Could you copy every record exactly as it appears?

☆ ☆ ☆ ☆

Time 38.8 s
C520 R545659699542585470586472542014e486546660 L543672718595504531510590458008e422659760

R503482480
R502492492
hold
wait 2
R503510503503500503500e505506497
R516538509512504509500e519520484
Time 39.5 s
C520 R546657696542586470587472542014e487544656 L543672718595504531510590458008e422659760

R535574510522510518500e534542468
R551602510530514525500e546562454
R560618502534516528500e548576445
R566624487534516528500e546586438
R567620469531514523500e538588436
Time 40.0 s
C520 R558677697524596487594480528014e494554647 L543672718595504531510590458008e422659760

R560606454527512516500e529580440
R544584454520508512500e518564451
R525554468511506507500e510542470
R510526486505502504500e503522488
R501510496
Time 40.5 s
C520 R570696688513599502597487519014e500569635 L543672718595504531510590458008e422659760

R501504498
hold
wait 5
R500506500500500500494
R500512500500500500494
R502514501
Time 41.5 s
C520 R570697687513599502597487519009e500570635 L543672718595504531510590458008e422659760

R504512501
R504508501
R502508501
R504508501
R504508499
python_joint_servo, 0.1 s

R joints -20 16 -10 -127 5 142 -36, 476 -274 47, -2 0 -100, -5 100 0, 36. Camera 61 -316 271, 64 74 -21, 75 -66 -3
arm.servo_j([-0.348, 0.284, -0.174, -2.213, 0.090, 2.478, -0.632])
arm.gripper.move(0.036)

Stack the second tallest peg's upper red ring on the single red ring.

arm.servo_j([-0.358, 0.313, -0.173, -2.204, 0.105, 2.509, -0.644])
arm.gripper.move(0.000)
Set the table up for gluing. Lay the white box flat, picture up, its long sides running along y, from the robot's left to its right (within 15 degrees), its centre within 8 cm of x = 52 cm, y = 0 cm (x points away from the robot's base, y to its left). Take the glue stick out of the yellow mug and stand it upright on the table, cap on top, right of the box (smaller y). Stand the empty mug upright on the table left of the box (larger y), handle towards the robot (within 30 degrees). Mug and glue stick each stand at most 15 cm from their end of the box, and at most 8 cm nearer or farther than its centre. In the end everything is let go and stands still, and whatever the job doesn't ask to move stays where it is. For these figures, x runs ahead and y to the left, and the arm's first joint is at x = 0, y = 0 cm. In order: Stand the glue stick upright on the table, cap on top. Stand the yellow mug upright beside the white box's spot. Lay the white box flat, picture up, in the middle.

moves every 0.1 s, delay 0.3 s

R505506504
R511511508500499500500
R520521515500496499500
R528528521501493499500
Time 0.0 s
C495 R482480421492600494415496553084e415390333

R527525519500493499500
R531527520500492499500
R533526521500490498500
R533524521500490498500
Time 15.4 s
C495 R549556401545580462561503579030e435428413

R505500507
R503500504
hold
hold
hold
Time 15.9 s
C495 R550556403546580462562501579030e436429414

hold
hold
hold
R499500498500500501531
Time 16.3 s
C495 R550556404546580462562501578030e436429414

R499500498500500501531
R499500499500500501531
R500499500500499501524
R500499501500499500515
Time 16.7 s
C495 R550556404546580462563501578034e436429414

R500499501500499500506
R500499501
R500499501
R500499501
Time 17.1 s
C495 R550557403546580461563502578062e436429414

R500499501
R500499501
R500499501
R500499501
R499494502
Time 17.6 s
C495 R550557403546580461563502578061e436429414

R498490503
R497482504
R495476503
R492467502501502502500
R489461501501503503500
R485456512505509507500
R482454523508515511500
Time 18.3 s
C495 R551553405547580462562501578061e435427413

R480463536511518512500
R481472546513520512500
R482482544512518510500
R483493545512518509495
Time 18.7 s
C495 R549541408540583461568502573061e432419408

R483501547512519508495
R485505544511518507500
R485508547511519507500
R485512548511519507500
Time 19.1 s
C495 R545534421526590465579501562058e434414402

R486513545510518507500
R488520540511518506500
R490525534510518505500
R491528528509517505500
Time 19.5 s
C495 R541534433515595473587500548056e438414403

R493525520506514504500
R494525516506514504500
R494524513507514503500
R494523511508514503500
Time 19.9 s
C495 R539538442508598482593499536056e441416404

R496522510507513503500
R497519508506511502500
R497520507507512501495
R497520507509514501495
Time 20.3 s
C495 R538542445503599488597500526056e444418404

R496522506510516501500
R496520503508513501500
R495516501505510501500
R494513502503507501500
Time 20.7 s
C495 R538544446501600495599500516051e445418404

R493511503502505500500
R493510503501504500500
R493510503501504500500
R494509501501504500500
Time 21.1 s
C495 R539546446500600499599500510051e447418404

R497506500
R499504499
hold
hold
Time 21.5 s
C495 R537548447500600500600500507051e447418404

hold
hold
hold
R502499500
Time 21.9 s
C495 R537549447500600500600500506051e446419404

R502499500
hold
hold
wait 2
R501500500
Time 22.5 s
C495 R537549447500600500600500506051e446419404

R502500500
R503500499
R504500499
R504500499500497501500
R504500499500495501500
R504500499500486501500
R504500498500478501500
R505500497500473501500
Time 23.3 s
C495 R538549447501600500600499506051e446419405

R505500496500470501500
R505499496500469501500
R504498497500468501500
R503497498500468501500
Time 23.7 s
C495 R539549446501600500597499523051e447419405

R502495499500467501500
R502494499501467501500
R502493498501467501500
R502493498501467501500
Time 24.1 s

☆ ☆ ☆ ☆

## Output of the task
Time 38.8 s
C520 R545659699542585470586472542014e486546660 L543672718595504531510590458008e422659760

R503482480
R502492492
hold
wait 2
R503510503503500503500e505506497
R516538509512504509500e519520484
Time 39.5 s
C520 R546657696542586470587472542014e487544656 L543672718595504531510590458008e422659760

R535574510522510518500e534542468
R551602510530514525500e546562454
R560618502534516528500e548576445
R566624487534516528500e546586438
R567620469531514523500e538588436
Time 40.0 s
C520 R558677697524596487594480528014e494554647 L543672718595504531510590458008e422659760

R560606454527512516500e529580440
R544584454520508512500e518564451
R525554468511506507500e510542470
R510526486505502504500e503522488
R501510496
Time 40.5 s
C520 R570696688513599502597487519014e500569635 L543672718595504531510590458008e422659760

R501504498
hold
wait 5
R500506500500500500494
R500512500500500500494
R502514501
Time 41.5 s
C520 R570697687513599502597487519009e500570635 L543672718595504531510590458008e422659760

R504512501
R504508501
R502508501
R504508501
R504508499
python_joint_servo, 0.1 s

R joints -20 16 -10 -127 5 142 -36, 476 -274 47, -2 0 -100, -5 100 0, 36. Camera 61 -316 271, 64 74 -21, 75 -66 -3
arm.servo_j([-0.348, 0.284, -0.174, -2.213, 0.090, 2.478, -0.632])
arm.gripper.move(0.036)

Stack the second tallest peg's upper red ring on the single red ring.

arm.servo_j([-0.358, 0.313, -0.173, -2.204, 0.105, 2.509, -0.644])
arm.gripper.move(0.000)
Set the table up for gluing. Lay the white box flat, picture up, its long sides running along y, from the robot's left to its right (within 15 degrees), its centre within 8 cm of x = 52 cm, y = 0 cm (x points away from the robot's base, y to its left). Take the glue stick out of the yellow mug and stand it upright on the table, cap on top, right of the box (smaller y). Stand the empty mug upright on the table left of the box (larger y), handle towards the robot (within 30 degrees). Mug and glue stick each stand at most 15 cm from their end of the box, and at most 8 cm nearer or farther than its centre. In the end everything is let go and stands still, and whatever the job doesn't ask to move stays where it is. For these figures, x runs ahead and y to the left, and the arm's first joint is at x = 0, y = 0 cm. In order: Stand the glue stick upright on the table, cap on top. Stand the yellow mug upright beside the white box's spot. Lay the white box flat, picture up, in the middle.

moves every 0.1 s, delay 0.3 s

R505506504
R511511508500499500500
R520521515500496499500
R528528521501493499500
Time 0.0 s
C495 R482480421492600494415496553084e415390333

R527525519500493499500
R531527520500492499500
R533526521500490498500
R533524521500490498500
Time 15.4 s
C495 R549556401545580462561503579030e435428413

R505500507
R503500504
hold
hold
hold
Time 15.9 s
C495 R550556403546580462562501579030e436429414

hold
hold
hold
R499500498500500501531
Time 16.3 s
C495 R550556404546580462562501578030e436429414

R499500498500500501531
R499500499500500501531
R500499500500499501524
R500499501500499500515
Time 16.7 s
C495 R550556404546580462563501578034e436429414

R500499501500499500506
R500499501
R500499501
R500499501
Time 17.1 s
C495 R550557403546580461563502578062e436429414

R500499501
R500499501
R500499501
R500499501
R499494502
Time 17.6 s
C495 R550557403546580461563502578061e436429414

R498490503
R497482504
R495476503
R492467502501502502500
R489461501501503503500
R485456512505509507500
R482454523508515511500
Time 18.3 s
C495 R551553405547580462562501578061e435427413

R480463536511518512500
R481472546513520512500
R482482544512518510500
R483493545512518509495
Time 18.7 s
C495 R549541408540583461568502573061e432419408

R483501547512519508495
R485505544511518507500
R485508547511519507500
R485512548511519507500
Time 19.1 s
C495 R545534421526590465579501562058e434414402

R486513545510518507500
R488520540511518506500
R490525534510518505500
R491528528509517505500
Time 19.5 s
C495 R541534433515595473587500548056e438414403

R493525520506514504500
R494525516506514504500
R494524513507514503500
R494523511508514503500
Time 19.9 s
C495 R539538442508598482593499536056e441416404

R496522510507513503500
R497519508506511502500
R497520507507512501495
R497520507509514501495
Time 20.3 s
C495 R538542445503599488597500526056e444418404

R496522506510516501500
R496520503508513501500
R495516501505510501500
R494513502503507501500
Time 20.7 s
C495 R538544446501600495599500516051e445418404

R493511503502505500500
R493510503501504500500
R493510503501504500500
R494509501501504500500
Time 21.1 s
C495 R539546446500600499599500510051e447418404

R497506500
R499504499
hold
hold
Time 21.5 s
C495 R537548447500600500600500507051e447418404

hold
hold
hold
R502499500
Time 21.9 s
C495 R537549447500600500600500506051e446419404

R502499500
hold
hold
wait 2
R501500500
Time 22.5 s
C495 R537549447500600500600500506051e446419404

R502500500
R503500499
R504500499
R504500499500497501500
R504500499500495501500
R504500499500486501500
R504500498500478501500
R505500497500473501500
Time 23.3 s
C495 R538549447501600500600499506051e446419405

R505500496500470501500
R505499496500469501500
R504498497500468501500
R503497498500468501500
Time 23.7 s
C495 R539549446501600500597499523051e447419405

R502495499500467501500
R502494499501467501500
R502493498501467501500
R502493498501467501500
Time 24.1 s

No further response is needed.